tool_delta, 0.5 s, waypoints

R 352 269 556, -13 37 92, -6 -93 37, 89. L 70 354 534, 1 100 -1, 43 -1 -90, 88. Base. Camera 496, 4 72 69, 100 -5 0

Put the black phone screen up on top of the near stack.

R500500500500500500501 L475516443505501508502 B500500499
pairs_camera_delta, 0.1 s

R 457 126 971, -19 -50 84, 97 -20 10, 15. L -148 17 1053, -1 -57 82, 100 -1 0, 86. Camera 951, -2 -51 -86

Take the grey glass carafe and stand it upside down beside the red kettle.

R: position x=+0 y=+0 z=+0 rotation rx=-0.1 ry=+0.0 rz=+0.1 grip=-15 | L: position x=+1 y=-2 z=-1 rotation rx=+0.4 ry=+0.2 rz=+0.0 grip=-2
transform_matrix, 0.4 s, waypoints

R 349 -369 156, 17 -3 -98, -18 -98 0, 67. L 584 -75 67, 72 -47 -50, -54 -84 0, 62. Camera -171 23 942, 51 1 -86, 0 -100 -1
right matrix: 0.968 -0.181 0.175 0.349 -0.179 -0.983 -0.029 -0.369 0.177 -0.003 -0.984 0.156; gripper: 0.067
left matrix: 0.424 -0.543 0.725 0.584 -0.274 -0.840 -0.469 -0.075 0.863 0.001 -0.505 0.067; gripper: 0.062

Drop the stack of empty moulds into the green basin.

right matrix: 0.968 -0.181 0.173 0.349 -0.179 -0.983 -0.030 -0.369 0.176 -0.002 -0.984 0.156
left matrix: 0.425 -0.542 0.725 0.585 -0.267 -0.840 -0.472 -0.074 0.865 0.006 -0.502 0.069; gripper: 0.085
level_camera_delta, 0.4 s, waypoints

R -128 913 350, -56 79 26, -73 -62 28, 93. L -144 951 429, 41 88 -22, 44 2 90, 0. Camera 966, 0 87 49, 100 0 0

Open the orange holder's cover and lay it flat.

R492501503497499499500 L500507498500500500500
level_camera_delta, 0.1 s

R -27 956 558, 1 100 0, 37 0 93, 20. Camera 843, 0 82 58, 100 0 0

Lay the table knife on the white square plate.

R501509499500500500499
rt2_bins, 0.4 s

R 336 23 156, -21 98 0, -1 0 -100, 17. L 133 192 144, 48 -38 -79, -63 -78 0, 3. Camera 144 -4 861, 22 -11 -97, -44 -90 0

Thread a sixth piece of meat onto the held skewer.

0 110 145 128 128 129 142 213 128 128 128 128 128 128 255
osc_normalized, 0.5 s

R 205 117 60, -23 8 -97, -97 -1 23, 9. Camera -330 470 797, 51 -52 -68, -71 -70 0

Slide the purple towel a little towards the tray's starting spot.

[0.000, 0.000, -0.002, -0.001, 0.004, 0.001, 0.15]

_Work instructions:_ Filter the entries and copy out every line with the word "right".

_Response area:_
right matrix: 0.968 -0.181 0.175 0.349 -0.179 -0.983 -0.029 -0.369 0.177 -0.003 -0.984 0.156; gripper: 0.067
right matrix: 0.968 -0.181 0.173 0.349 -0.179 -0.983 -0.030 -0.369 0.176 -0.002 -0.984 0.156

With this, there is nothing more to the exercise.